Objective: Patients with myasthenia gravis without acetylcholine receptor (AChR) or muscle-specific kinase (MuSK) antibodies detected by radioimmunoprecipitation assays (RIAs) are classified as seronegative myasthenia gravis (SNMG). Live cell-based assays (l-CBAs) can detect additional antibodies to clustered AChR, MuSK and low-density lipoprotein receptor-related protein 4 (LRP4), but positivity rates are variable and both clinical relevance and utility of CBA platforms remain unclear.
Methods: Sera from 82 patients with SNMG were tested by l-CBAs. Human embryonic kidney cells were transfected to individually express clustered AChR, MuSK or LRP4; or transfected to jointly express both clustered adult AChR and MuSK. Sera from 30 and 20 patients positive by RIA for AChR or MuSK antibodies were used as comparators.
Results: 53 of 82 (72%) patients with SNMG had generalised and 29 (28%) had ocular disease. The clustered AChR CBA detected antibodies in 16 of 82 patients (19.5%; including 4 patients with solely fetal AChR antibodies), while 7 of 82 (8.5%) patients had MuSK antibodies. A novel exploratory combined adult AChR-MuSK l-CBA efficiently detected all these antibodies in a subset of the SNMG cohort. No LRP4 antibodies were identified.

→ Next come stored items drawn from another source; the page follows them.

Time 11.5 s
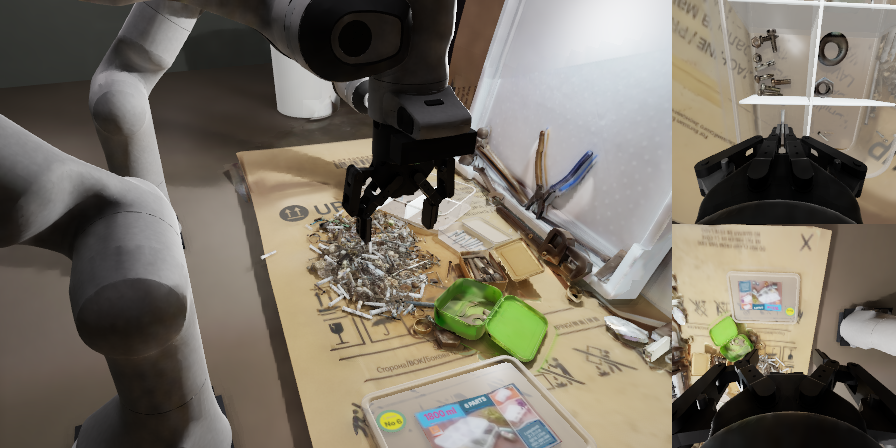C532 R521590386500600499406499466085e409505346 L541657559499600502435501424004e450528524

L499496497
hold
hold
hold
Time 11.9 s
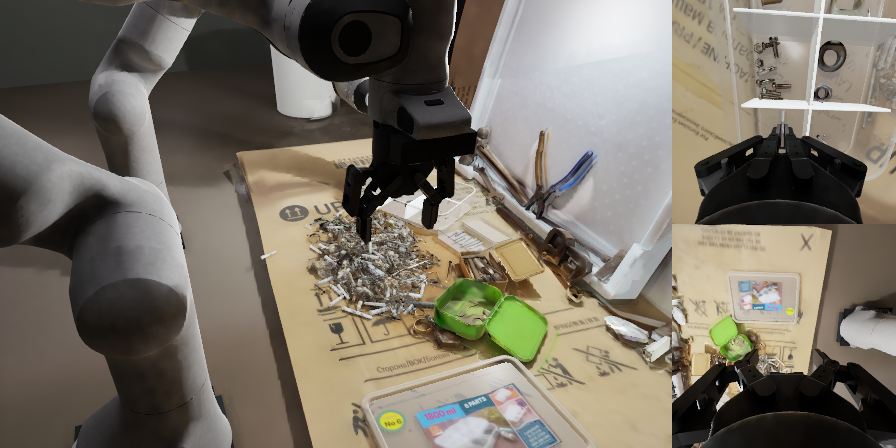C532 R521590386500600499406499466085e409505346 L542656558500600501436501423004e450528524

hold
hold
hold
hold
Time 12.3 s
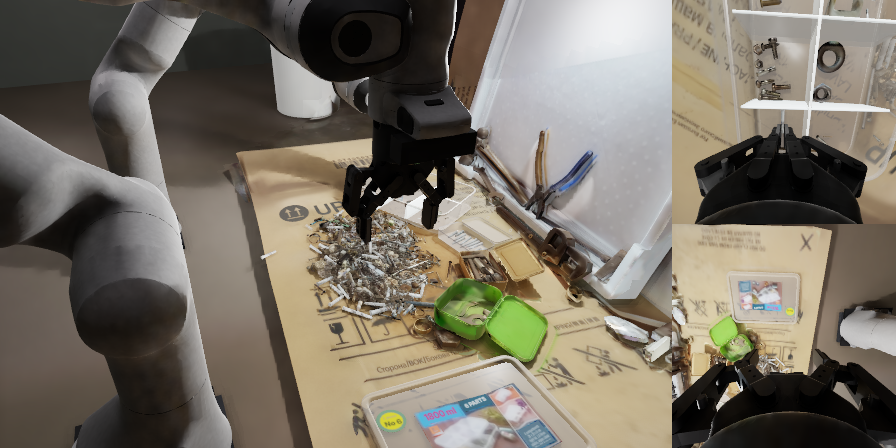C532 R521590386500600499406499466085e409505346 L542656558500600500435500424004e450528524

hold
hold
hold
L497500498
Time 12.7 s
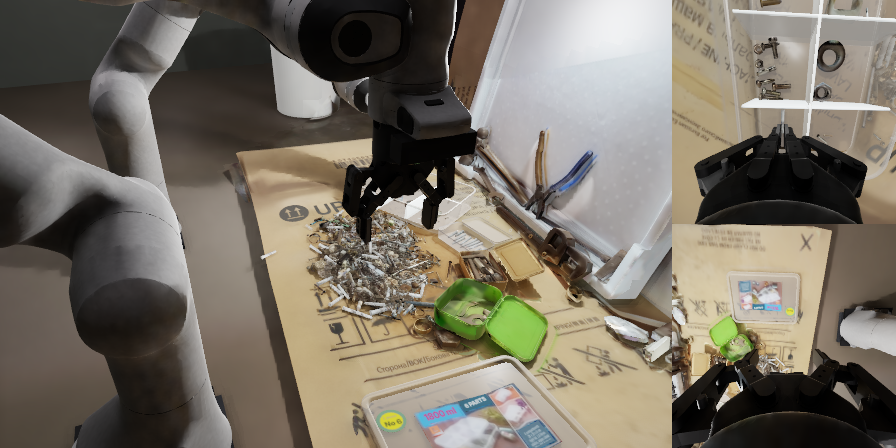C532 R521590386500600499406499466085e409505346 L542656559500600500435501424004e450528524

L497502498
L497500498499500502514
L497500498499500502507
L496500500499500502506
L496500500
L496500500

Overall, patients with SNMG with clustered AChR antibodies, CBA-positive MuSK-MG or triple seronegative were younger, had less severe disease than patients with RIA-positive MG and had a better clinical outcome when immunotherapy was started soon after disease onset, although the time interval from onset to immunotherapy was not different when compared with patients with RIA-positive MG.
Conclusion: Around one-third of patients with SNMG had AChR or MuSK antibodies by l-CBAs, which were efficiently detected with a combined l-CBA. The results in this large and unselected cohort of patients with MG demonstrate the diagnostic usefulness of performing CBAs and the importance of making these tests more widely available.
Keywords: MYASTHENIA; NEUROIMMUNOLOGY; NEUROMUSCULAR.